龙晓乙率先站起了身;撩过帘布就朝偏厅走去;一进偏厅的大门;他一眼便认出那依跪在地上;斜靠在宫曜凰软椅扶手边的家伙便是他寻了几天的混蛋王八蛋;他深深吸下一口气;冷睨住那个突然多添出无谓的女人味;巧言微笑正在对宫曜凰说着什么的前妻。
她是突然得了软骨病吗?为何一副柔弱无骨的模样跪依在宫曜凰的椅子边;下巴搁在扶手上笑得很是没节操;完全不像曾经用小板凳坐在他身边时那般不情愿,那张鲜少沾着胭脂水粉的脸上;此刻色彩斑斓得恰如其分;金步摇只插了一只;却刚巧垂得摇曳;红色的小珠配上粉蓝的流苏点缀的大俗大艳;就连那手儿也仿佛被人精心料理过似得;不再比出爪子似的姿势;而改用兰花指在他的视线里移向一个果盘;食指和拇指轻轻一用力;掐下一颗葡萄再挪回宫曜凰的面前;停在他的唇边。
然后;用他龙晓乙这辈子都没听过的嗲声嗲气声音轻柔道:
“王爷;吃果儿。”
“你刚才不是说酸;还摘给小王吃?真是坏心的小丫头。”
“王爷;您说人家的手是甜的;这果儿沾过人家的手儿了;人家要你吃嘛。”
“好;依你了。”
宫曜凰勾了勾笑得很是放肆的唇;一低首就吃下龙小花手里的葡萄;再顺便压低了音量在她耳边沉道: “你这臭丫头琴棋书画集体砸锅也就算了;撒娇都不会?能不能不要这样假!你以为吸着鼻子讲话就是撒娇了?再狐媚娇气些!”
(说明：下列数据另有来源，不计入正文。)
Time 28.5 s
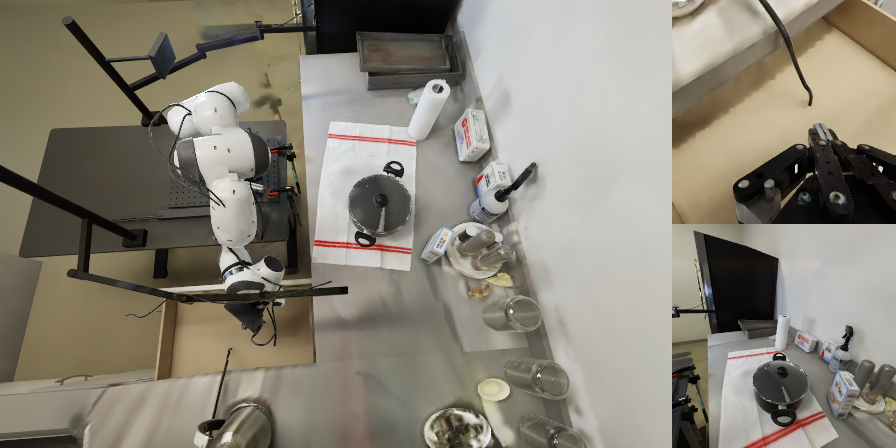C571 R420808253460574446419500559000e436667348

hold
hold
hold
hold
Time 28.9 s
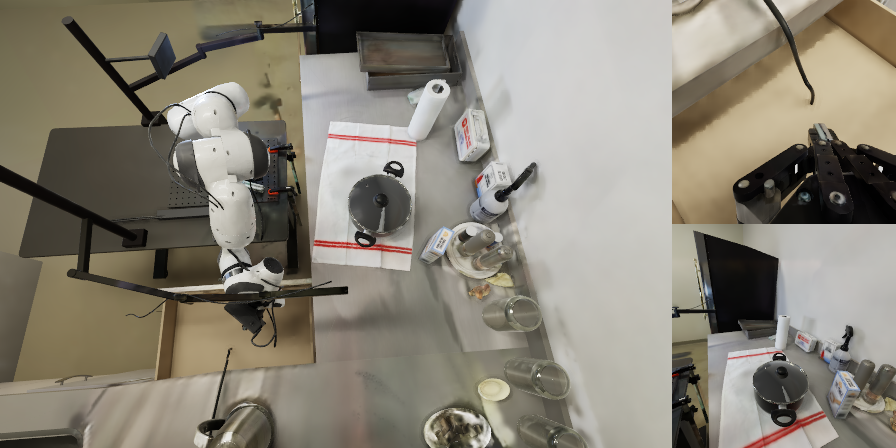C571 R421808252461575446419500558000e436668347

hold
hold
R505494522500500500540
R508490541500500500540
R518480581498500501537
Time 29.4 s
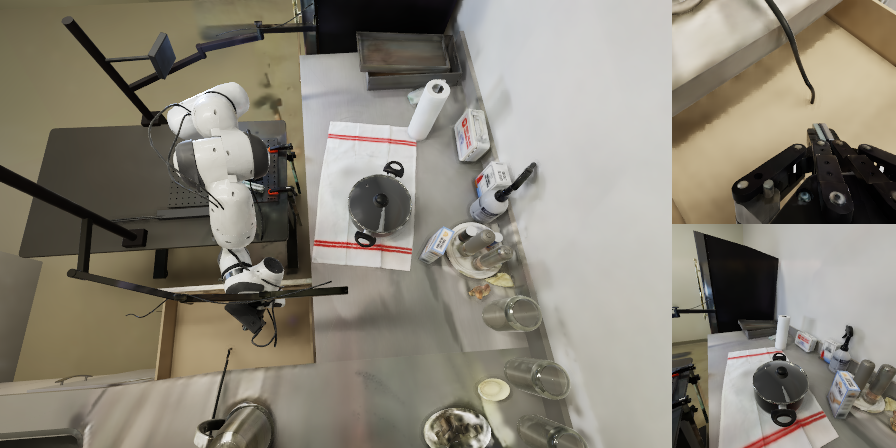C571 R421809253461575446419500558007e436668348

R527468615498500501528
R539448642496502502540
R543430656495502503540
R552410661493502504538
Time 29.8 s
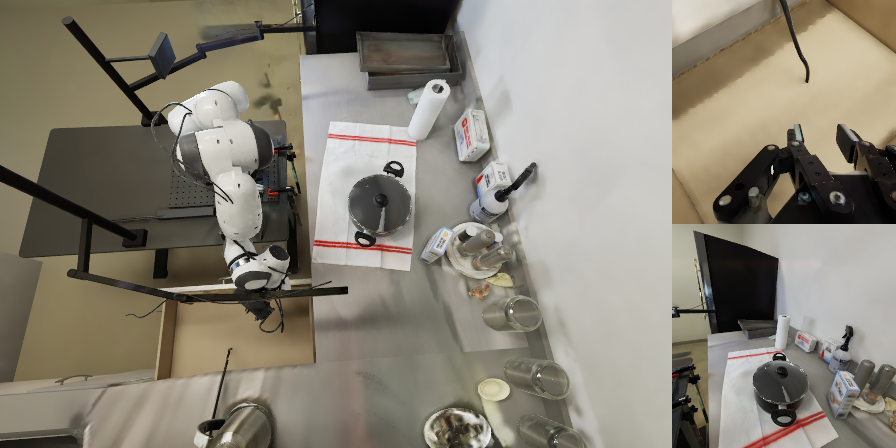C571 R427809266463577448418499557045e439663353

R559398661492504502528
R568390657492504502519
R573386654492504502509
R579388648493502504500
“你要求能不能不要这么多;我已经使出我吃奶的力气才撒娇了;你才是哩;不会再宠人一点哦;什么叫深情款款痴心一片;你到底懂不懂哇!”
“去!少罗嗦…”宫曜凰迅速地抬起头来;作势舔了舔唇儿;将跪在地上的龙小花一把捞进怀里;看向门口几位面色铁青的大人;和冷眼旁观的龙晓乙淡道; “各位大人已经到了;小王有佳人在怀忘了起身相迎;各位自便入座吧。”
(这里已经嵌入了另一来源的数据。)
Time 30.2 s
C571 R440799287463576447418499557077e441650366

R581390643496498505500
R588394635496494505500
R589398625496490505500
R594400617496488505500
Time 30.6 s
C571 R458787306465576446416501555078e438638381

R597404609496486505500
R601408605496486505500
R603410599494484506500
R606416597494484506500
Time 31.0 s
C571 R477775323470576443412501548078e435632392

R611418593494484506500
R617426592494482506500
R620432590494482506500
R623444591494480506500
“王爷好讨厌哦;那各位大人都有位置坐;人家就要坐在地上陪你看戏;人家不依啦!”
“小王怎舍得让你坐在地上;来;坐在小王的腿上;小王抱着你瞧戏;”宫曜凰一边搂住那鼻音浓重的丫头;一边抬手招呼着各位不知该不该挪动身体的大人; “唉;各位别都站着呀;入座入座;啊;十九皇叔;侄儿领你瞧瞧;这就是侄儿看上的新媳妇儿;您看看如何?”
龙晓乙眯了眯眼;瞧着面前那对小王八蛋;不怒反笑;也不言语;只是站在原地。
“十九皇叔?您这般不言不语是何意思?到底是满不满意我挑的未过门的媳妇;您好歹也给句话啊?”
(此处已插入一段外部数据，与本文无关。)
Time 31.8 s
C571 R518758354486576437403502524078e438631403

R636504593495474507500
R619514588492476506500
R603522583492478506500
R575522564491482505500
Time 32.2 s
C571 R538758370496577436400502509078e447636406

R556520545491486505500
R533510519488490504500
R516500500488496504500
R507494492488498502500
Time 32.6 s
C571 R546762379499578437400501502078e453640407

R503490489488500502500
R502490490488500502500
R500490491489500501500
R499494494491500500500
“你看不明白我的答案?”龙晓乙微微一哼;转而看向那骨头还在软的没妇道的女人; “那你问问你怀里那随手拣来的未来媳妇,她准明白我是什么意思。”
“……喂;他什么意思?”宫曜凰推了推自己怀里那突然僵直的身体。
“……”龙小花艰难地咽下了一口唾沫;小声地向宫曜凰报告道; “他…他在说…跟我斗;你…你们两个小王八蛋是想找死吗?”
“……”
龙晓乙一撩墨袍泰然自若地率先坐在了一张椅子上;架起腿儿;两手交叉着指儿放在腿间:“既然明白了;那便看戏吧;戏班子都就位了;好歹也该让人家把戏唱完不是?不过下了台;是不是该打赏;可就不是由唱戏的说了算。”而是由他这个坐在这里看戏的大爷观众说了算!
十九殿下镇定自若地坐在位上等着听戏;龙小花却在他身后挤眉弄眼地瞪着宫曜凰:
“不是你说这个撒娇计划万无一失的吗?他为什么完全没有变脸呀!粉红粉红的纠结小脸在哪里呀?”
“还不都是你这废物根本不讨他的欢心;以小王看;他根本当你是路人甲吧;哪有半分在乎你了,你都已经在小王怀里这般那般了,他还无动于衷,嗤,没点分量的女人!”
“谁说的;他原来明明很会吃酸的;根本是你不进入角色;都叫你多看两本淫书了;你不听;看吧;一点都激发不了他的醋意;嗤!真失败!”
“我说小侄儿;你同你的未来媳妇还要在我身后打情骂俏到何时;这戏还唱不唱了?”龙晓乙并未回头;只是压低了音飚向身后的两个互相鄙视的家伙。
都唱到一半了;能不唱下去么?
宫曜凰随意地挥了挥;舞台上的戏班子便吹打了;而龙晓乙却斜视了一眼摆在手边刚刚被那家伙用手指染指过的道具葡萄,他随手摘下一颗,抿在嘴里,咬了咬牙。
混蛋,果然是酸透了!
想同他玩唱大戏?逼他先跳脚下台说他唱不下去了?哼;他倒看看谁能唱到最后!